Con la apertura económica, el mercado automotor argentino cambia drásticamente. BYD, la marca china, planea liderar las ventas en el país en los próximos años, desafiando a las tradicionales Toyota, VW, Ford y Fiat.
Con la apertura económica dispuesta por el actual Gobierno, el sector automotor en Argentina está experimentando una transformación significativa. Tras un período de fuertes restricciones a las importaciones entre 2020 y fines de 2023, el mercado ahora se caracteriza por una mayor competencia.
Hasta ese momento, la oferta de vehículos era limitada y los vehículos de producción nacional dominaban: el 98% de las ventas se concentraba en 5 o 6 marcas agrupadas en ADEFA. Actualmente, ese porcentaje está disminuyendo. Según la Cámara de Importadores de Marcas no Radicadas (CIDOA), los 0 km que comercializan ya representan el 13% de las operaciones.
En cuanto a la composición del mercado, hasta 2024, el 70% de las ventas correspondía a vehículos producidos en el país y solo el 30% a importados. Hoy, esa relación se invirtió: los 0 km importados dominan ampliamente. Los consumidores son los principales beneficiados, con más opciones y descuentos, dejando atrás los sobreprecios de la oferta restringida.
Las marcas chinas son la principal novedad y protagonistas de esta nueva era. Se estima que unas 27 marcas operan en el país, y el número sigue creciendo. BYD, el mayor exponente chino, busca consolidarse como líder.
BYD quiere ser la automotriz número 1 de Argentina en 2029
BYD es una de las marcas más importantes de China y está logrando una fuerte presencia global. En Argentina, desde su inicio en agosto del año pasado, muestra un rápido crecimiento que la convirtió en la automotriz china más vendida. Su plan incluye objetivos claros:
- Para 2028, el objetivo es estar en el tercer puesto; ser N°1 ese año sería un éxito, pero no es la meta exigida.
- Para 2029, la marca aspira a ser líder en ventas del mercado argentino.
BYD tiene más de 20 modelos, pero en Argentina comercializa solo cinco. En los próximos meses, lanzará nuevos modelos para ocupar otros segmentos y aumentar las ventas. Desde su llegada, directivos indicaron que no venían para ser un jugador más, sino para liderar el mercado en un tiempo relativamente corto.
Ser N°1 en ventas en Argentina requiere un volumen cercano a las 90.000 unidades anuales, similar al de Volkswagen o Toyota. BYD no parece encontrar obstáculo en eso. Si bien hasta ahora importó dentro del cupo sin arancel de 50.000 unidades para autos híbridos o eléctricos, también empezó a hacerlo por fuera de ese régimen. En la última licitación obtuvo un volumen de importación de unas 7.000 unidades, más el remanente del cupo de 2025. Actualmente, tiene stock para vender 6.000 unidades. Como importará fuera del beneficio fiscal, podrá superar ese volumen este año. También planea importar desde su planta en Brasil, lo que le permitiría un crecimiento sin límites.

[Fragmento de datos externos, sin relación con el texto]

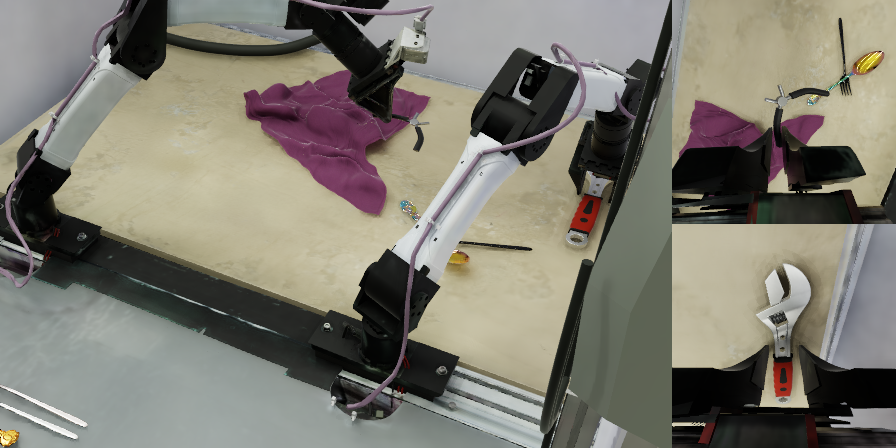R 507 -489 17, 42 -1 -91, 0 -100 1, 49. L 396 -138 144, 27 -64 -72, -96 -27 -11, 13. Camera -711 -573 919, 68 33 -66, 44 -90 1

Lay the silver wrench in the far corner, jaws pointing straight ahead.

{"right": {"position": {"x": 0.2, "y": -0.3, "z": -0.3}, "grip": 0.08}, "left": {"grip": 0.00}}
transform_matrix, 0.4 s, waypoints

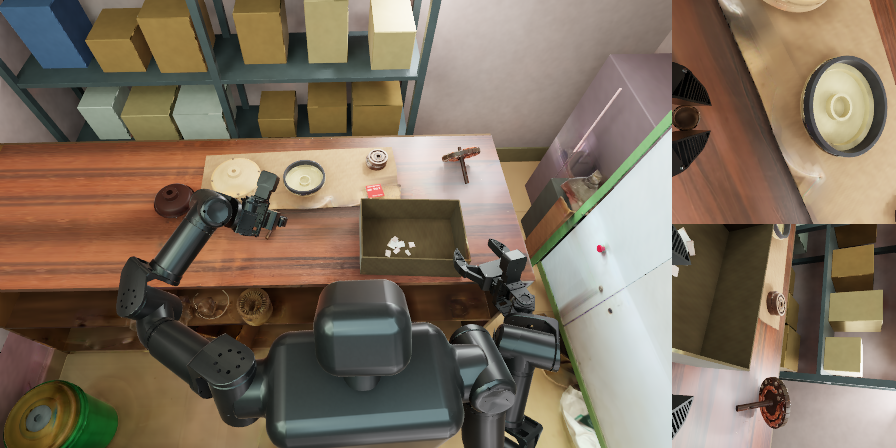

El cronograma secreto que BYD compartió con sus concesionarias
BYD tiene un cronograma definido para su crecimiento en Argentina, comunicado internamente a su red de concesionarias. Según estas proyecciones, el objetivo de máxima para 2026 es alcanzar el quinto puesto en el ranking general de ventas. Lograrlo este año sería un éxito. Actualmente, BYD está en el puesto 10 del acumulado anual, con 5.300 unidades patentadas, superando por poco a Nissan. Para llegar al quinto puesto, debería superar a Chevrolet, Peugeot y Renault, que acumulan entre 15.000 y 17.000 unidades.
La evolución de BYD es creciente: en mayo se ubicó en la sexta posición, superando a Renault y Peugeot. El acumulado de 2026 se vio afectado por los primeros dos meses, pero con la llegada de 7.000 vehículos en enero, la marca crecerá fuerte. Si no logra el quinto puesto en 2026, la meta para 2027 es estar sí o sí en el top five, cuando comenzarán a llegar productos desde Brasil, lo que habilitará mayor volumen.
Actualmente, el crecimiento está limitado más por el abastecimiento de vehículos que por la demanda, que es muy fuerte.